Published on mer 19 juin 2013 in Nepomuk, (Comments)

At the beginning of this week, I have added two new features to my Nepomuk query parser.

The first one is logic operators. By default, terms or comparisons that are simply separated by spaces and ANDed. For instance "holidays size > 2M" matches documents containing "holidays" and having a size greater than 2 megabytes. Supported operators are AND, OR and NOT (that can also be written "!"). These operators can be enclosed into braces, to impose a specific grouping. Every operator has the same priority, and they are left-associative: "a AND b OR c" is parsed to "(a AND b) OR c".

The second new feature is nested queries. Nested queries are used to match documents related to others, or contained in a specific archive, or sent as attachments to an email, etc. The pattern syntax for this is "related to ... ,", where "..." matches a list of terms, and the comma indicates that this list of matched terms ends when a comma or the end of the query is encountered. The parsing pass receives the list of the tokens matched by the "...", and can build a subquery with them.
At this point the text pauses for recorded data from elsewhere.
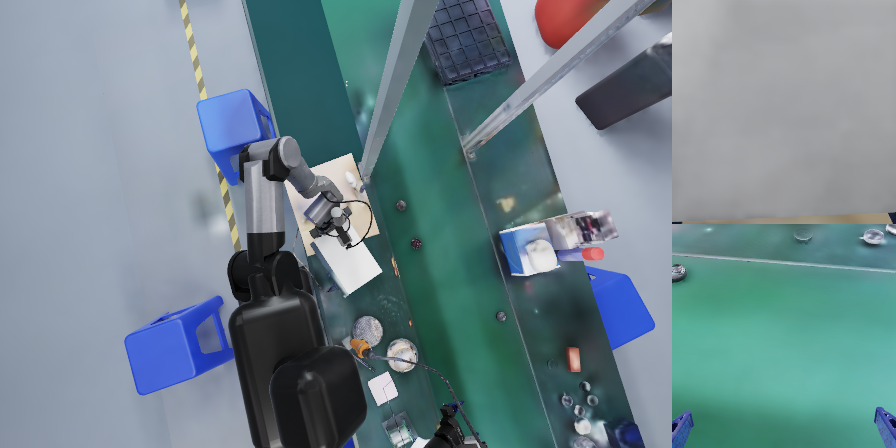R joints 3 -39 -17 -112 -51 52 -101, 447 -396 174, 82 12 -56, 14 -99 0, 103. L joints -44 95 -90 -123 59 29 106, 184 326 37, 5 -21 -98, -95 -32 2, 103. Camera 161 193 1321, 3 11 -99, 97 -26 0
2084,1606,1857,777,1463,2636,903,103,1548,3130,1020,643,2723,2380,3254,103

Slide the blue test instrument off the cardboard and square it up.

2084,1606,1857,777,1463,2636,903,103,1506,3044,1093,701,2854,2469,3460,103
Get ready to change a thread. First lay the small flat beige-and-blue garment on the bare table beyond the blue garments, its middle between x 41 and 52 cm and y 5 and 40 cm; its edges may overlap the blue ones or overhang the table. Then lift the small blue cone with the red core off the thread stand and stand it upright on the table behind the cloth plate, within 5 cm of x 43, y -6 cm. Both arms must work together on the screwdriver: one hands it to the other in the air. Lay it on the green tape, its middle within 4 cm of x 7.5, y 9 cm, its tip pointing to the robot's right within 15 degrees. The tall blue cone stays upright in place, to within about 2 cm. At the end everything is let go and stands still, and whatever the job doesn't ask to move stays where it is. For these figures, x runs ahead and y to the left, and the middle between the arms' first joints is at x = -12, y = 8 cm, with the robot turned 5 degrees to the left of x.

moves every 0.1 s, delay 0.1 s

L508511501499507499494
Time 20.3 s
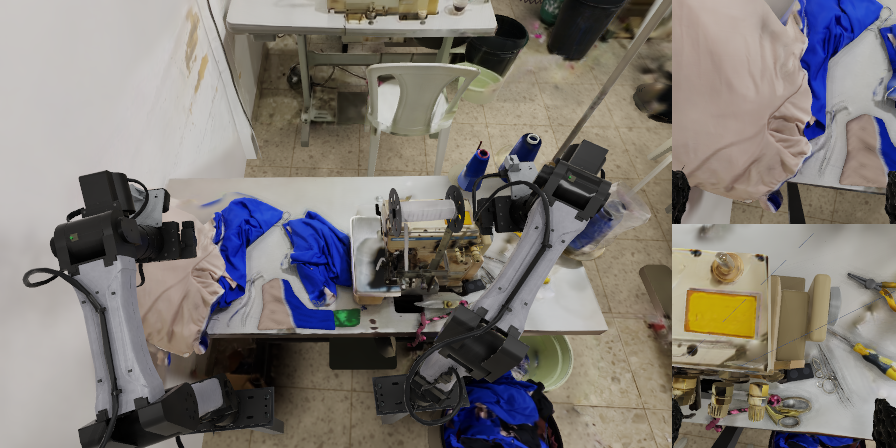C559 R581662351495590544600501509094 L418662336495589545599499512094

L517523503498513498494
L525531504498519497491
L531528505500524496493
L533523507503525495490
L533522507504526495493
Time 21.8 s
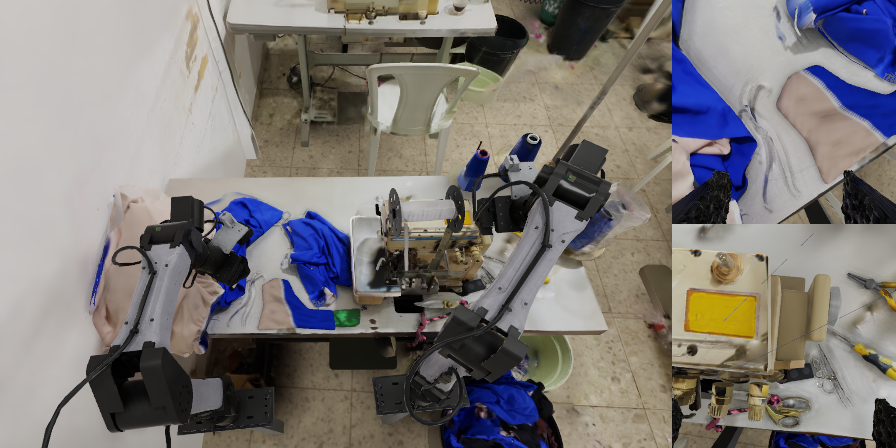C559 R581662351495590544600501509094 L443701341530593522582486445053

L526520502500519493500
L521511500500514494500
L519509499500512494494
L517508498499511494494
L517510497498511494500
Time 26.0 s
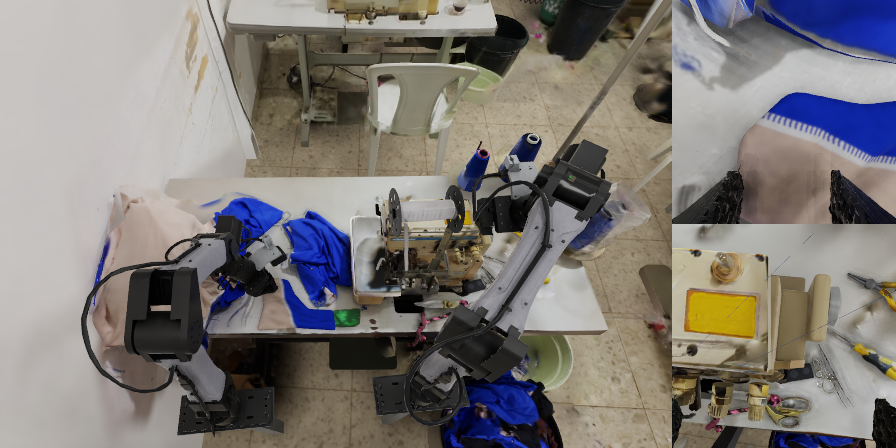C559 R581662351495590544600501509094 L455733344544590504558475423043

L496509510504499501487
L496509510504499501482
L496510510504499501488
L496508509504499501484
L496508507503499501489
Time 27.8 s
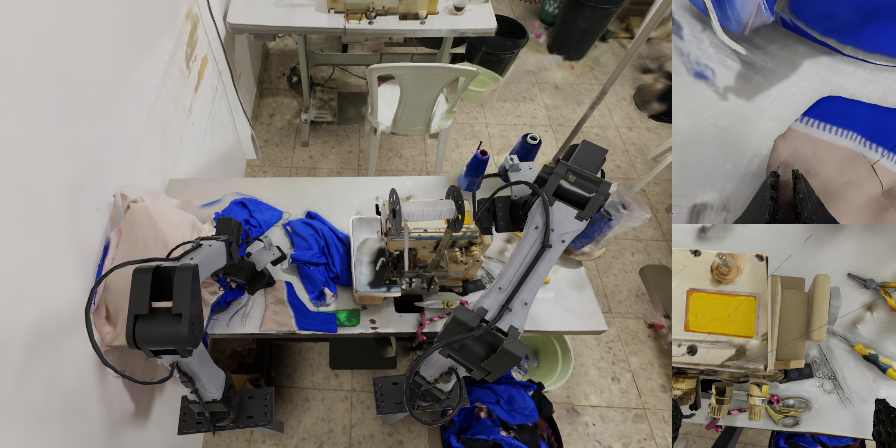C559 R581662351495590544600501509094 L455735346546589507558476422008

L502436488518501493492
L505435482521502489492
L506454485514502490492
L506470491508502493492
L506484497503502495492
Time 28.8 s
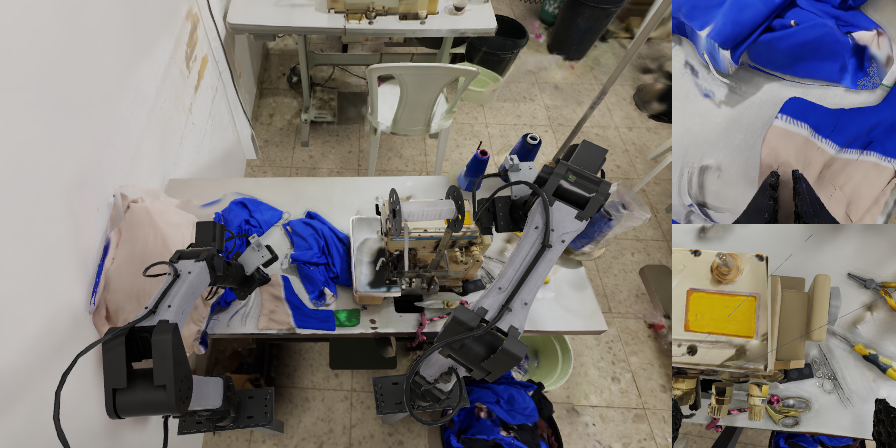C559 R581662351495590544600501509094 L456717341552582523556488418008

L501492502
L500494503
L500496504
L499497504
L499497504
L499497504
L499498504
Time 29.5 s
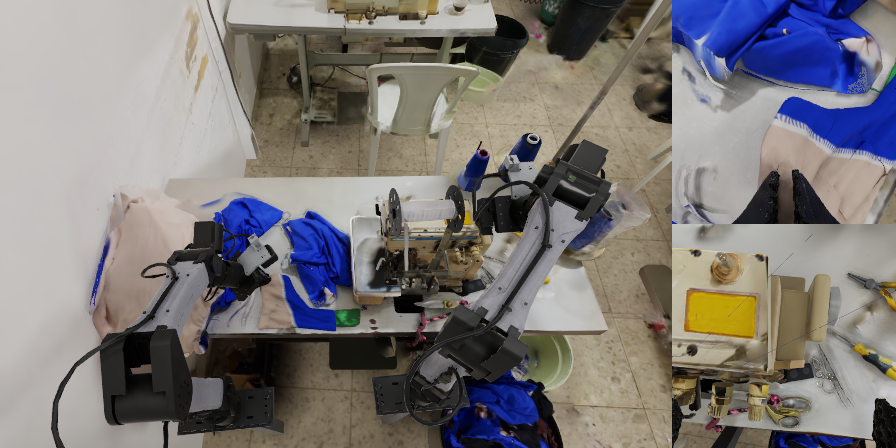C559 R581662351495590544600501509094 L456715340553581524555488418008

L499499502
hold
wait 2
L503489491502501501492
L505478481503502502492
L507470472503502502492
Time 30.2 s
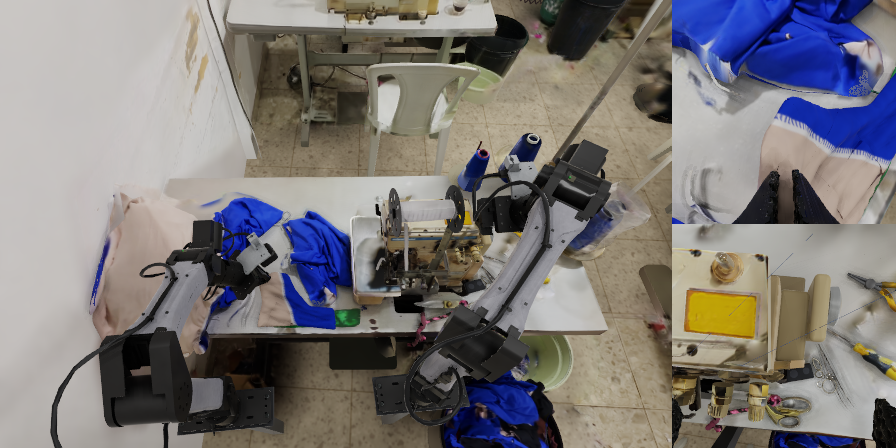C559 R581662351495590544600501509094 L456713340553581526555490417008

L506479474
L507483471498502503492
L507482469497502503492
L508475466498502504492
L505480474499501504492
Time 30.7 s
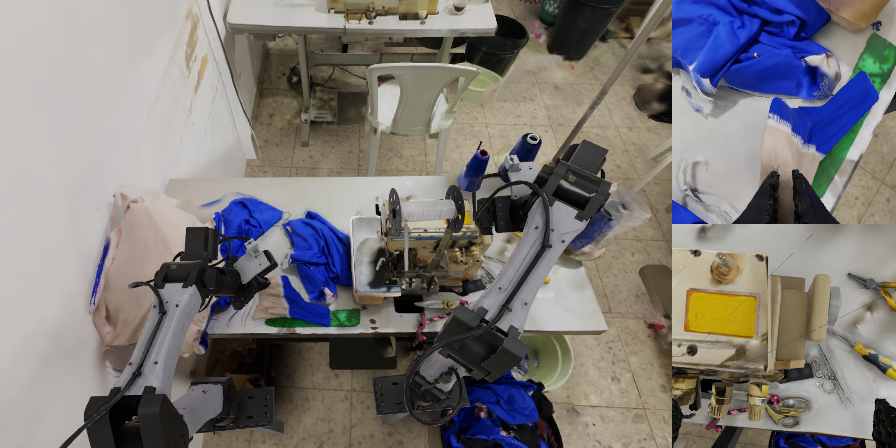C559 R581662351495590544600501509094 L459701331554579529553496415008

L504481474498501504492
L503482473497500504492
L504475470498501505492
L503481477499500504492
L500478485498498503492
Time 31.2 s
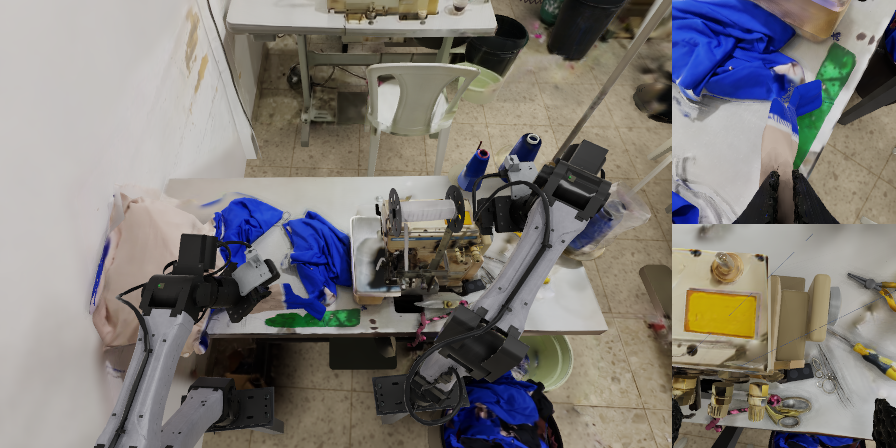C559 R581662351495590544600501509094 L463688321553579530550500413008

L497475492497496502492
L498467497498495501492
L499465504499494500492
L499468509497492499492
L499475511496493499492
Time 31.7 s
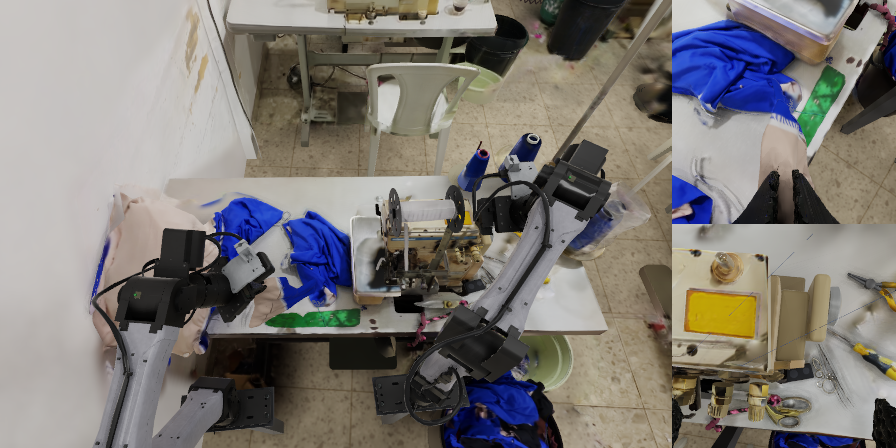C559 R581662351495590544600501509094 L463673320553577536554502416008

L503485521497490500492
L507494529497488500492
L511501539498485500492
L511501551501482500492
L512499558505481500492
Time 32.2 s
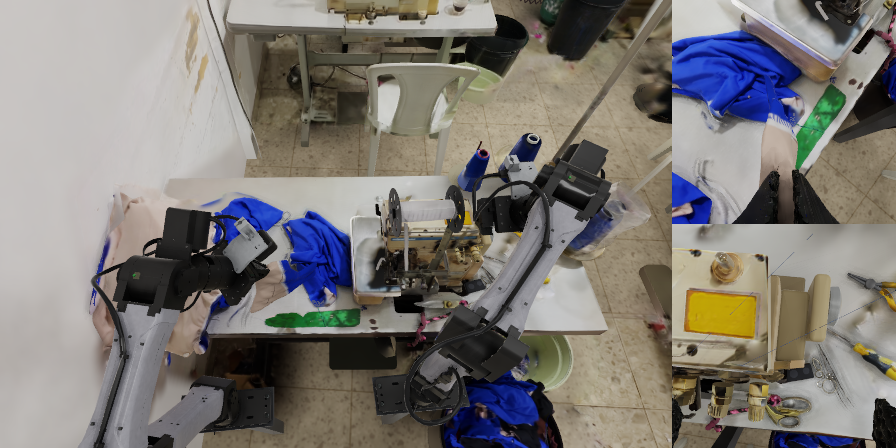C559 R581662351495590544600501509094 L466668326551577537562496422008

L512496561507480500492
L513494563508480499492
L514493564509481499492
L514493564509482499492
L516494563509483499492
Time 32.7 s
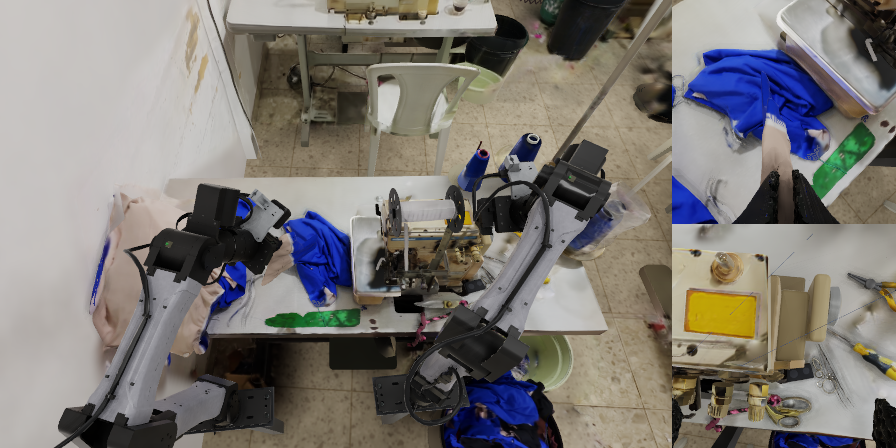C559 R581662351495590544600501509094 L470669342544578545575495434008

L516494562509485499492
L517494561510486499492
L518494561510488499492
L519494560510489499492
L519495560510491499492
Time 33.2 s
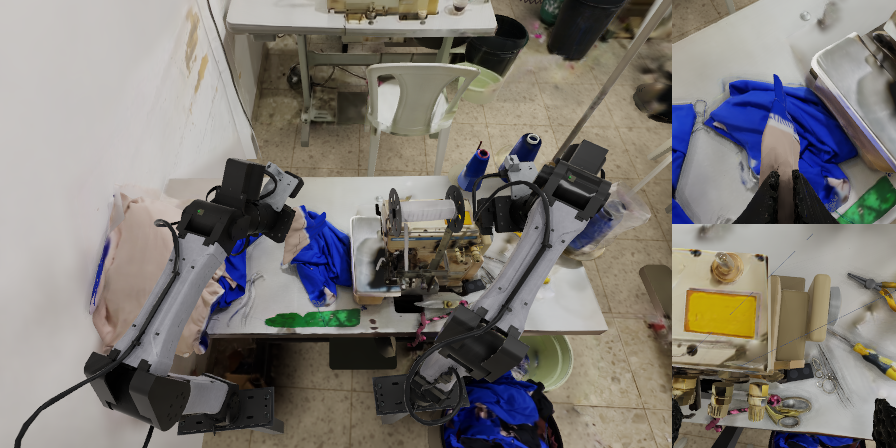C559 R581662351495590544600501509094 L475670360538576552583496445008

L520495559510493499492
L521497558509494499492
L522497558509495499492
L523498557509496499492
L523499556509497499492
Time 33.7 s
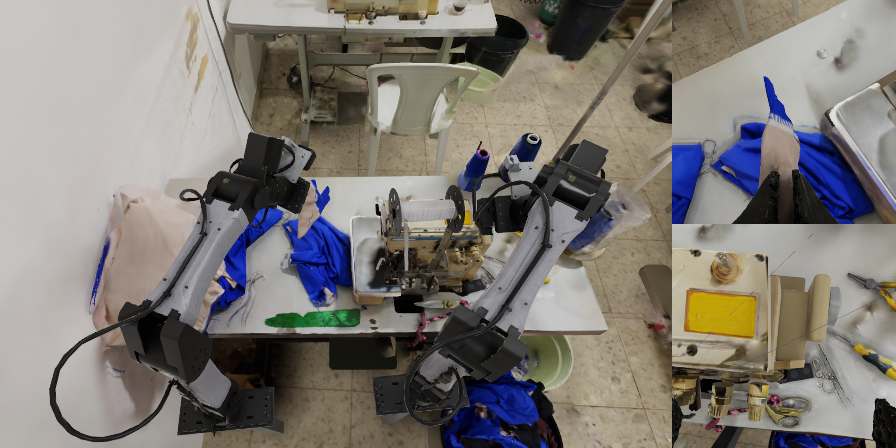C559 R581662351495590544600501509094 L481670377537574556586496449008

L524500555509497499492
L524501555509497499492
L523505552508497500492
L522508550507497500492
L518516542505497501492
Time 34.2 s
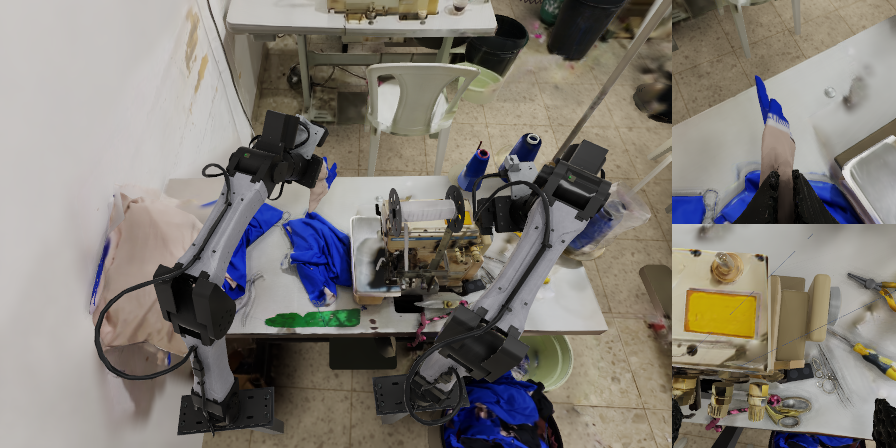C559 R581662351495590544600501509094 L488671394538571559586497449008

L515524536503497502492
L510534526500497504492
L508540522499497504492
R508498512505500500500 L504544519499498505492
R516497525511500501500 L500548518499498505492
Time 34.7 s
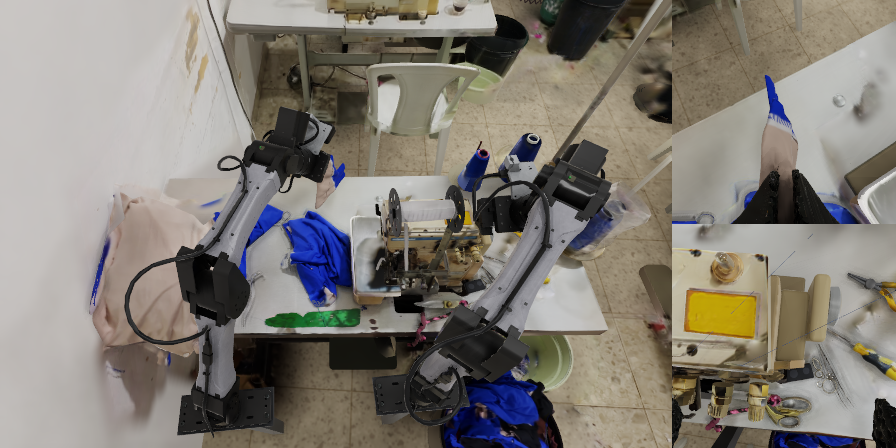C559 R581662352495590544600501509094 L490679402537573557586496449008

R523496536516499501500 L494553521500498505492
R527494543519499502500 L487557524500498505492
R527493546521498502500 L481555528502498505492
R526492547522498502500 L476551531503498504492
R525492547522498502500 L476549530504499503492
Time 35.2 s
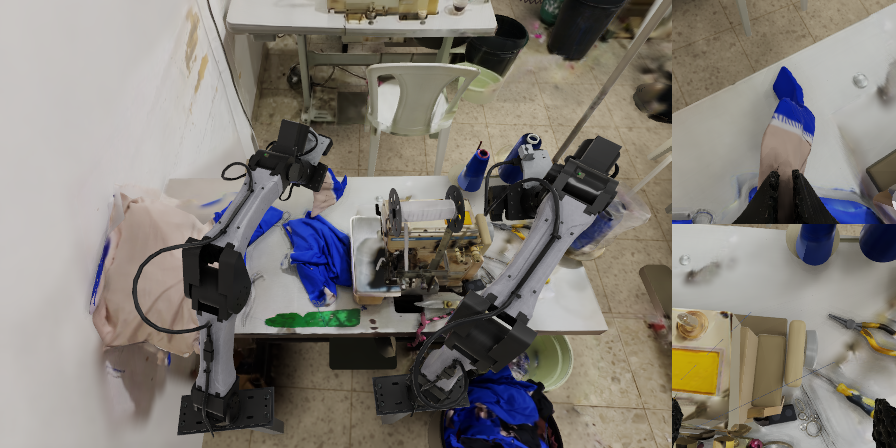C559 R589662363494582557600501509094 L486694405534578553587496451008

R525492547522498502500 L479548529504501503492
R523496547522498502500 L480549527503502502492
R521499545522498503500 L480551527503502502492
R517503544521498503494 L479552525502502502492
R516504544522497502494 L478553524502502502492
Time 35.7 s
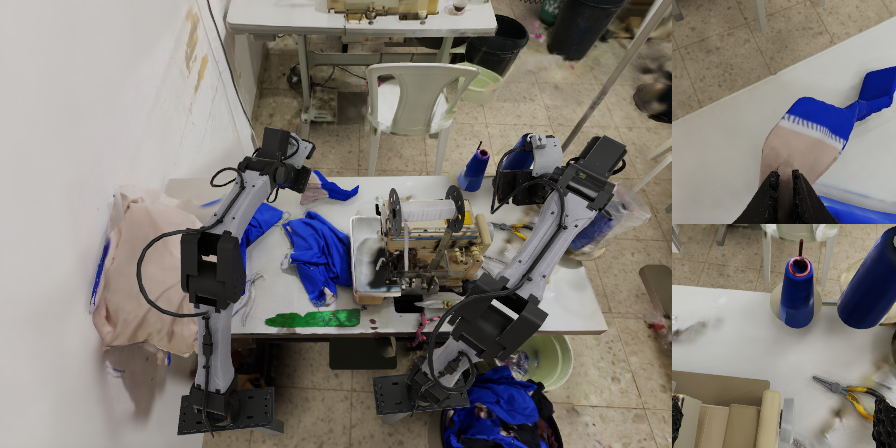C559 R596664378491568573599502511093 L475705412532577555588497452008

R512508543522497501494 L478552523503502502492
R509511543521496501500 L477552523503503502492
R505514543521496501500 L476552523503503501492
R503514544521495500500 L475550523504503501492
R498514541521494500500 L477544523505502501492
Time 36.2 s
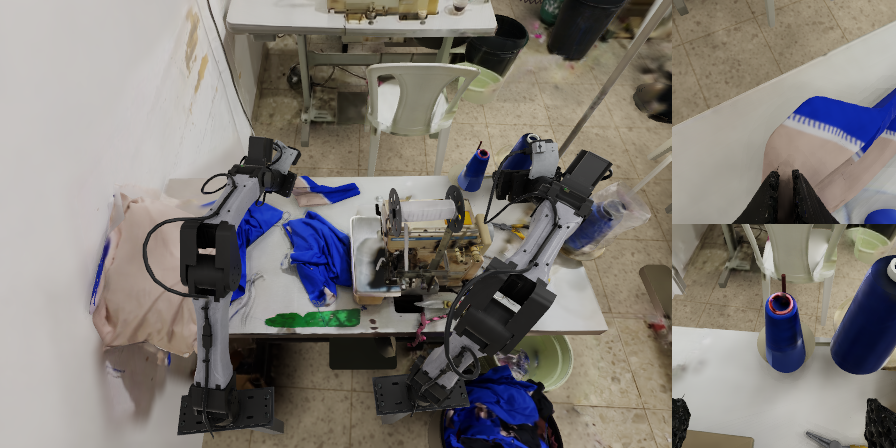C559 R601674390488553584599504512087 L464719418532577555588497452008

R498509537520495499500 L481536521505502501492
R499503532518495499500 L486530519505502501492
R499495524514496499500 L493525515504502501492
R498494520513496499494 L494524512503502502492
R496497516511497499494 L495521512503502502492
The query I used to test this feature is "files related to e-mails sent by Denis, size > 2M". This query is parsed to this tree of terms:

<and>
    <type uri="nfo#FileDataObject"/>
    <comparison property="nie#relatedTo"
                comparator=":"
                inverted="false">
        <and>
            <type uri="nmo#Email"/>
            <comparison property="nmo#messageFrom"
                        comparator=":"
                        inverted="false">
                <literal datatype="XMLSchema#string">
                    Denis
                </literal>
            </comparison>
        </and>
    </comparison>
    <comparison property="nfo#fileSize"
                comparator="&gt;"
                inverted="false">
        <literal datatype="XMLSchema#long">
            2097152
        </literal>
    </comparison>
</and>

You see that everything seems to work. "2M" is converted to an integer, and the subquery starts at line 6 (the and) and ends at line 15 (the end of the and).

The next steps are the following:

Parsing tags (using patterns like "tagged as %1", "(has|have) tag %1" and "# %1", the hashtag syntax)
Getting range information about properties. This will allow the parser to know that "fileSize" needs an integer (and not a string for instance). This feature will be especially useful for the auto-completion box, as it will allow the box to show drop-down lists for known property ranges. For instance, typing "has tag" will list you tags, "sent by" will display your contacts, and "modified on" could even show a calendar!
Parsing date-times. I want to see if my parser can handle all the parsing rules of the current KHumanDateTimeParser I have developed some weeks ago.

I hope to have most of that ready by the start of next week. This way, I will be on schedule and I will be able to start thinking about the syntax-highlighting and auto-completion.